In copper cookware the copper is coated, the part that touches food isn't copper

[–] KnilAdlez@hexbear.net 20 points 4 days ago

Generally those are lined with something to prevent a harmful amount of copper leaching. That being said, if they are not treated correctly, the lining can come off and then they would become dangerous. I use ceramic copper pans and I have felt no ill effects yet, but I am very careful with how I cook with them and clean them.
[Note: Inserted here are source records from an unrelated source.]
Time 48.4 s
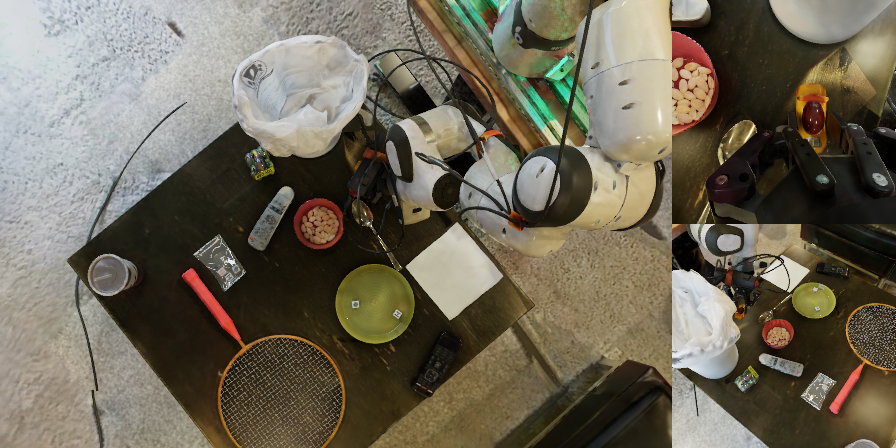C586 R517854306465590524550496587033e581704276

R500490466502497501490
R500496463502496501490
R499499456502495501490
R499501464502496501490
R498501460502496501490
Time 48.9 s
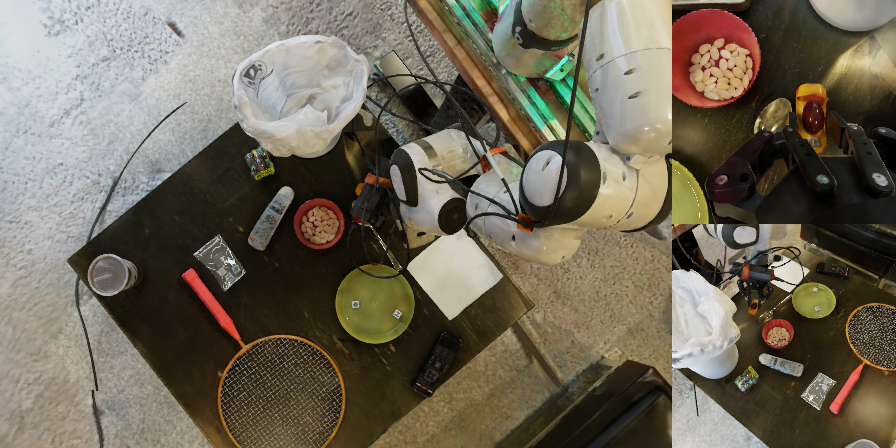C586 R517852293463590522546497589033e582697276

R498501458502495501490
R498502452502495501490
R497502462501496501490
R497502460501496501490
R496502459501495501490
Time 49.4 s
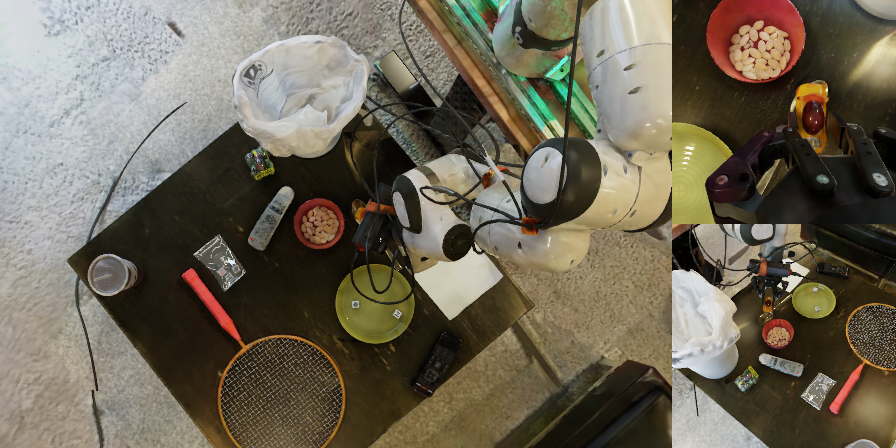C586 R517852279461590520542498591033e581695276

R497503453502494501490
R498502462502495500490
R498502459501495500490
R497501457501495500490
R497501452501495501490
[–] ragebutt@lemmy.dbzer0.com 2 points 3 days ago

Metallic copper is safe (otherwise residential water pipes would be a terrible idea) but the salt form is not

The issue is that heat + something reactive can make salts. Copper sulfate from cooking onions for example. As a result copper pans are typically lined with a thin layer of a nonreactive metal like tin. This makes them both ridiculously expensive AND impractical because when the tin layer starts to wear away you have to get it re-tinned. This can be done at home but the bougie person with all copper cookware generally isn’t going to do that

Obviously cookware with “copper layers” embedded doesn’t have that drawback but this is marketing nonsense for the most part. “Better heat transfer” may be technically true but people have been cooking fantastic food on carbon steel pans for like 100 years and cast iron since the Han dynasty. If someone needs fancy cookware over a $30 pan it’s a skill issue

As you said cast iron does leech as well but it leeches dietary iron, which for most people is beneficial. Seasoning layer does not prevent this.